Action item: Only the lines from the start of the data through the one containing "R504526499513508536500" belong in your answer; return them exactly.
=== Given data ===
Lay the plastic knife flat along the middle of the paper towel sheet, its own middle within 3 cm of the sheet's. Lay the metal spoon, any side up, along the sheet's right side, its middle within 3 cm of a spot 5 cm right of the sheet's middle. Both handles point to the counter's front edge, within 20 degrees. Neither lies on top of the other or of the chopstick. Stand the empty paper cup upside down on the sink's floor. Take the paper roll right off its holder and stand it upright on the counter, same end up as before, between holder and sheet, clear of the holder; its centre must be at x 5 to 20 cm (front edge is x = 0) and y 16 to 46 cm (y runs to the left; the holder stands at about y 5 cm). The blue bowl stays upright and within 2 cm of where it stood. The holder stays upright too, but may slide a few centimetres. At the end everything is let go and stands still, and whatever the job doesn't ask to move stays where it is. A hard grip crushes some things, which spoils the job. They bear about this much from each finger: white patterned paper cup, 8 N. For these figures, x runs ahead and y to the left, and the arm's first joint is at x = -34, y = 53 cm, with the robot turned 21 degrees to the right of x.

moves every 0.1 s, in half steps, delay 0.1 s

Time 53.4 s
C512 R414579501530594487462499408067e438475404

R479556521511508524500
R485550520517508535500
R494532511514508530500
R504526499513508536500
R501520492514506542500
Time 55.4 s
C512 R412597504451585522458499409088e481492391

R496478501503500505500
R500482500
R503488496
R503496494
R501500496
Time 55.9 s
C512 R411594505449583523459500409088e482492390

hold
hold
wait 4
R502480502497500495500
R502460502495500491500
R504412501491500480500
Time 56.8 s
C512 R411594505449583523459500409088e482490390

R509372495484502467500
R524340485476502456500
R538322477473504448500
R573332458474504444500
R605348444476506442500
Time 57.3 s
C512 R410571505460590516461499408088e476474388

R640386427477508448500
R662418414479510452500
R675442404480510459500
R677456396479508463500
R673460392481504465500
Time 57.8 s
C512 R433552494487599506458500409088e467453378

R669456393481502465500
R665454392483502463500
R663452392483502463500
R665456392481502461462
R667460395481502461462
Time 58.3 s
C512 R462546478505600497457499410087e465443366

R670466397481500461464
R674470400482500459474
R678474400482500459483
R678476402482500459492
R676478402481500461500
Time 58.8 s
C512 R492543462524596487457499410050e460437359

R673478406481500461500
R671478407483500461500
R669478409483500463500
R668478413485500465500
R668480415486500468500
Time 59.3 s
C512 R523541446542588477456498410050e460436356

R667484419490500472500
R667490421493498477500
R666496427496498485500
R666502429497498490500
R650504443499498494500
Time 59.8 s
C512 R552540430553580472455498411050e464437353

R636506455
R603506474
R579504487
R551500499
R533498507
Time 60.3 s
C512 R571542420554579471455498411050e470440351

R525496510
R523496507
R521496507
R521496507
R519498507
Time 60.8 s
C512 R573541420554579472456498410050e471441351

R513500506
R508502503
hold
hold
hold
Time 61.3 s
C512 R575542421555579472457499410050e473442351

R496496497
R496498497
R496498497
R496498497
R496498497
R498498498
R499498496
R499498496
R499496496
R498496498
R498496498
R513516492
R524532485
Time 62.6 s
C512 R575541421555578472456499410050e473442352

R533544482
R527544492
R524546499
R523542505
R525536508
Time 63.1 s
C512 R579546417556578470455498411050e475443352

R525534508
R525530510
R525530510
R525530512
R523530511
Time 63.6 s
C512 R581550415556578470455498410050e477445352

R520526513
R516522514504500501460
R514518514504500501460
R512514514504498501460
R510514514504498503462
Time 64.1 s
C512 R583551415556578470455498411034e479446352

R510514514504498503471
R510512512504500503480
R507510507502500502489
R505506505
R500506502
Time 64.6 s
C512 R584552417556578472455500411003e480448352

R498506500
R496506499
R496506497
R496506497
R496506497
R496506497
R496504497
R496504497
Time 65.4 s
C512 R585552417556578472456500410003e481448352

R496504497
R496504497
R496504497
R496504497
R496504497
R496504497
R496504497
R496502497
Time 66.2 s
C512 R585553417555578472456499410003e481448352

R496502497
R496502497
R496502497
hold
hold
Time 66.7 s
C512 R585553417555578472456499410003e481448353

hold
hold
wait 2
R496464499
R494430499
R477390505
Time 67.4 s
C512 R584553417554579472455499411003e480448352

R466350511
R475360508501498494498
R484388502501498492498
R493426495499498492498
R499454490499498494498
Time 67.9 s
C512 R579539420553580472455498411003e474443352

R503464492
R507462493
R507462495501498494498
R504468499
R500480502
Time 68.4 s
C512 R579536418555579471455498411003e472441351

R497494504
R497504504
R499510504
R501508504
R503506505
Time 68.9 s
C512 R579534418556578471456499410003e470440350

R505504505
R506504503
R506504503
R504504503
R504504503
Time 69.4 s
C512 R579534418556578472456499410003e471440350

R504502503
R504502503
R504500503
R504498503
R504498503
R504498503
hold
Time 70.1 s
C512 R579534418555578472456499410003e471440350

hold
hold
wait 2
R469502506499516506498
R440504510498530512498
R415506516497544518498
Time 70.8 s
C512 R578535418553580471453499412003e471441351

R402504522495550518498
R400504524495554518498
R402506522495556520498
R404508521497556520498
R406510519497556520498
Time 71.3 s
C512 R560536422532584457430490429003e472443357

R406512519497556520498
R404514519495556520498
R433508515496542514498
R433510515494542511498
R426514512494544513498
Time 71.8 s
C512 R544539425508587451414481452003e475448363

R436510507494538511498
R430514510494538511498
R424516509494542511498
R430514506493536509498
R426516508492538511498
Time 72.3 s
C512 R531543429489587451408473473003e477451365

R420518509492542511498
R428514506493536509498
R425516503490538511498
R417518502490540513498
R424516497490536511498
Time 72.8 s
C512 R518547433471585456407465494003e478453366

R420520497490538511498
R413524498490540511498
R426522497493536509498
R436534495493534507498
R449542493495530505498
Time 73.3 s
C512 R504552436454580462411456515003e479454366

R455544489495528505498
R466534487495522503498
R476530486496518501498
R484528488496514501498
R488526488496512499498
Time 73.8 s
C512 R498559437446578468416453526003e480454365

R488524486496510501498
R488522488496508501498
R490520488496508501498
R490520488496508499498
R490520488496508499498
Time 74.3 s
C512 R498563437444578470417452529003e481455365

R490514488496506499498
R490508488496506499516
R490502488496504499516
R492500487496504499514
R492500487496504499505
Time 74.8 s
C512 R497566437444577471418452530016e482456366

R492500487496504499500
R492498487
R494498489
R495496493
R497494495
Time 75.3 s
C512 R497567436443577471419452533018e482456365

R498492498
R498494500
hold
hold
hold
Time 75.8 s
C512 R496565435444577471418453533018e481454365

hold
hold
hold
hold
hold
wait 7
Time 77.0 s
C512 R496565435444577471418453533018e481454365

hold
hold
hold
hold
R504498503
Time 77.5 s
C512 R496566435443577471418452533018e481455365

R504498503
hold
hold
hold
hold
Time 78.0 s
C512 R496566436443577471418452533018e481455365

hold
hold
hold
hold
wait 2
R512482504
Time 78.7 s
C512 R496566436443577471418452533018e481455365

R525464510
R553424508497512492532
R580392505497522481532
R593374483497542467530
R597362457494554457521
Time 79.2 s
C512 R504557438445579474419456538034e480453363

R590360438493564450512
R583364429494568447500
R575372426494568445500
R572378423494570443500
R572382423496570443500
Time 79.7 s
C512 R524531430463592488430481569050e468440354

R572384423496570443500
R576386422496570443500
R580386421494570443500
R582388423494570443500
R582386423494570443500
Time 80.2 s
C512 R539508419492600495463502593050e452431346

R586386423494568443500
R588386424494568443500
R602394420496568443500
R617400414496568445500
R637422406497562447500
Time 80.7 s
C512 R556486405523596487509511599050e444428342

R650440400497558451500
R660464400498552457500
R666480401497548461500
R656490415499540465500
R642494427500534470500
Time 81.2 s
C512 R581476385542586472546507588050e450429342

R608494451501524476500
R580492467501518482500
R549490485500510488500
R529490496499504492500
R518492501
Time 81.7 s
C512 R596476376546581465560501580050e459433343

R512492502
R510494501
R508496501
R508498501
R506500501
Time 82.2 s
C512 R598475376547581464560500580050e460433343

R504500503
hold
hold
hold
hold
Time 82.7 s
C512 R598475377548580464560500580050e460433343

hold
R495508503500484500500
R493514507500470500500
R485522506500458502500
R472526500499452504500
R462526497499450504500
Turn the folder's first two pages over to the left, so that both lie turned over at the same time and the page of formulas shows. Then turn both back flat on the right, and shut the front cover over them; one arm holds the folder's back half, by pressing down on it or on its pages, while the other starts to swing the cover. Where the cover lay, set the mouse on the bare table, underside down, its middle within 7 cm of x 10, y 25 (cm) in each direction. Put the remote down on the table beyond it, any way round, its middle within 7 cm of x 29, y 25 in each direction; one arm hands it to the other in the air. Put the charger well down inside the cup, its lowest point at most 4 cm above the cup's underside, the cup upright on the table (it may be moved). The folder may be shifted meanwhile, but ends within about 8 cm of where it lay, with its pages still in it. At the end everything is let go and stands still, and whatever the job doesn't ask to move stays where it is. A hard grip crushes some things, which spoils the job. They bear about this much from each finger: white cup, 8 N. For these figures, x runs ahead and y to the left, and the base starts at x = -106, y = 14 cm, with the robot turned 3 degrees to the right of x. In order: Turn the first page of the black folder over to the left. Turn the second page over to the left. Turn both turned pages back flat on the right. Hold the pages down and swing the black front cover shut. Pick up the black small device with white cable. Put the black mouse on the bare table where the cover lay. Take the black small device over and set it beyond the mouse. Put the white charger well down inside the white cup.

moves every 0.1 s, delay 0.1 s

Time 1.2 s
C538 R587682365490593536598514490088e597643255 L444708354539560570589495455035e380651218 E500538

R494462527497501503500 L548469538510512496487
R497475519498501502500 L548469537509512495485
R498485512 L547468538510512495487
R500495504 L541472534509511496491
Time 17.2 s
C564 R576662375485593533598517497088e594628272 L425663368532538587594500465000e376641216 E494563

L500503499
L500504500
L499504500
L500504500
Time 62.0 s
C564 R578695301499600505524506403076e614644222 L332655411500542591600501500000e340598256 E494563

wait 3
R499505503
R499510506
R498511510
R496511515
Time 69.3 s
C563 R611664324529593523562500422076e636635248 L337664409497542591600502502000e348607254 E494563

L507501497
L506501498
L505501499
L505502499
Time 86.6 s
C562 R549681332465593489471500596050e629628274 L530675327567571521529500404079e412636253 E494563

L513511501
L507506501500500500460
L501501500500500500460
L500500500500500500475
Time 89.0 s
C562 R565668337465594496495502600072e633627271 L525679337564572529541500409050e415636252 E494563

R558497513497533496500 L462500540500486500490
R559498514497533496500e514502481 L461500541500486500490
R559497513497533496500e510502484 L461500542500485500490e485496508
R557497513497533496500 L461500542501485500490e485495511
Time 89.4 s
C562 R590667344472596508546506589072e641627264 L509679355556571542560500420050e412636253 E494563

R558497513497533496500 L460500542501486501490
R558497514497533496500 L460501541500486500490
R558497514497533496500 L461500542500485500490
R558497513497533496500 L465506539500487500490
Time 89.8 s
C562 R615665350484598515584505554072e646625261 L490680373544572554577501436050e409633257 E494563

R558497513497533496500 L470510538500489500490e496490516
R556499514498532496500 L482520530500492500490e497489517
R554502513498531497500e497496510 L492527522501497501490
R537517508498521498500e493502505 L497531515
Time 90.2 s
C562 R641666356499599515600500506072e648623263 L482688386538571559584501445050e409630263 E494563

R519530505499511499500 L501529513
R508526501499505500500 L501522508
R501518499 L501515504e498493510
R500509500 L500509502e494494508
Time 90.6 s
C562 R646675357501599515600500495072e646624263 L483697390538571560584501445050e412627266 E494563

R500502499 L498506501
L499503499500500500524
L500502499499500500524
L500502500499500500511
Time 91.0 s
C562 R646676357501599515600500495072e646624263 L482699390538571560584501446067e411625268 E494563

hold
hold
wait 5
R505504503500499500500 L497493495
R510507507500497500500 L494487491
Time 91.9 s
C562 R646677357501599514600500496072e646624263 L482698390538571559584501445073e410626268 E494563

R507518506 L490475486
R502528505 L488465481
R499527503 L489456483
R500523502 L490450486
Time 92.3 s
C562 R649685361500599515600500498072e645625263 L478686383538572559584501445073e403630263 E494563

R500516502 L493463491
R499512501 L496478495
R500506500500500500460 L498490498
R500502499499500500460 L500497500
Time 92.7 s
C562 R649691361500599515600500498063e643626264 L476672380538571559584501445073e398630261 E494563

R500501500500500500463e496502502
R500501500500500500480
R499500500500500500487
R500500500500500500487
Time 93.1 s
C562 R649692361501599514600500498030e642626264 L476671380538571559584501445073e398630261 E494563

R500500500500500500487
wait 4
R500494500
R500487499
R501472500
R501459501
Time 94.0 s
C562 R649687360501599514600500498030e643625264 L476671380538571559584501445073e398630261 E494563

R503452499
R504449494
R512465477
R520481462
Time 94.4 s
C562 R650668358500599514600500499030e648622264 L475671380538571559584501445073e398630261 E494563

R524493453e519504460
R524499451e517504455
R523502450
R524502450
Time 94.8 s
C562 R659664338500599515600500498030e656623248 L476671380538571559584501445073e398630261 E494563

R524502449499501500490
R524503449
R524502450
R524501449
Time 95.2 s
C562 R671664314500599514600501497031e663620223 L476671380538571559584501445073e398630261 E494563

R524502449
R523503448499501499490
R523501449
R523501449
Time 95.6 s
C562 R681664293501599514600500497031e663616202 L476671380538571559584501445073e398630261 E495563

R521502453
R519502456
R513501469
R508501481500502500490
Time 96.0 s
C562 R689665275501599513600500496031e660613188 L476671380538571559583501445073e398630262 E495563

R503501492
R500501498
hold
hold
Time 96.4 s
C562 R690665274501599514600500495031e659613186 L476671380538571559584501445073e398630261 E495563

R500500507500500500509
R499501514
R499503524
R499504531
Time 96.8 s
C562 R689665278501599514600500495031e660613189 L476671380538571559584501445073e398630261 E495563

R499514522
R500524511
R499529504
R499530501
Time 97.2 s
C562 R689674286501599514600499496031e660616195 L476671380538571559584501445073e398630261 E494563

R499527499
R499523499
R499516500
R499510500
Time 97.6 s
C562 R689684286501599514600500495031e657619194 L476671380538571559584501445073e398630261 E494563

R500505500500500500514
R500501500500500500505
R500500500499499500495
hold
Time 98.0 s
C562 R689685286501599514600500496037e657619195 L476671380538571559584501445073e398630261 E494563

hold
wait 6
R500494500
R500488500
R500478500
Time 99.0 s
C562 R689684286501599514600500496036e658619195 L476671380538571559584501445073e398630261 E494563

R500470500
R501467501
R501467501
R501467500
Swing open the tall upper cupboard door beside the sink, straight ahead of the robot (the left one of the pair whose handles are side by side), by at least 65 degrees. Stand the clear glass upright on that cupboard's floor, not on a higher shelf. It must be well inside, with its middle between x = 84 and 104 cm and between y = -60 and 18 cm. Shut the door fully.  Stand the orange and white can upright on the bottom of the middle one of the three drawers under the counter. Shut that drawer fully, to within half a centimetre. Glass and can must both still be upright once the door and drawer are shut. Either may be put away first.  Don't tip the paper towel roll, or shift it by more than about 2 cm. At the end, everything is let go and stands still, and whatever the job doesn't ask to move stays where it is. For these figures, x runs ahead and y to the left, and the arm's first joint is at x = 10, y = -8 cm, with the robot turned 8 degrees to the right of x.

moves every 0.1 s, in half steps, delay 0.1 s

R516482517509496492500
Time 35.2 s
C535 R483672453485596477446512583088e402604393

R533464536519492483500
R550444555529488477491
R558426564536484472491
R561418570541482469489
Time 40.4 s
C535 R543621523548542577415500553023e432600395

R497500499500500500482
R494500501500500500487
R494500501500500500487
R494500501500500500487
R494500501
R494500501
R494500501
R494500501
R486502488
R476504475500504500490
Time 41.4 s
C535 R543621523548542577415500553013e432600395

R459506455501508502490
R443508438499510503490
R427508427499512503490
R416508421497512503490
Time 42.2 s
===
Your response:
Lay the plastic knife flat along the middle of the paper towel sheet, its own middle within 3 cm of the sheet's. Lay the metal spoon, any side up, along the sheet's right side, its middle within 3 cm of a spot 5 cm right of the sheet's middle. Both handles point to the counter's front edge, within 20 degrees. Neither lies on top of the other or of the chopstick. Stand the empty paper cup upside down on the sink's floor. Take the paper roll right off its holder and stand it upright on the counter, same end up as before, between holder and sheet, clear of the holder; its centre must be at x 5 to 20 cm (front edge is x = 0) and y 16 to 46 cm (y runs to the left; the holder stands at about y 5 cm). The blue bowl stays upright and within 2 cm of where it stood. The holder stays upright too, but may slide a few centimetres. At the end everything is let go and stands still, and whatever the job doesn't ask to move stays where it is. A hard grip crushes some things, which spoils the job. They bear about this much from each finger: white patterned paper cup, 8 N. For these figures, x runs ahead and y to the left, and the arm's first joint is at x = -34, y = 53 cm, with the robot turned 21 degrees to the right of x.

moves every 0.1 s, in half steps, delay 0.1 s

Time 53.4 s
C512 R414579501530594487462499408067e438475404

R479556521511508524500
R485550520517508535500
R494532511514508530500
R504526499513508536500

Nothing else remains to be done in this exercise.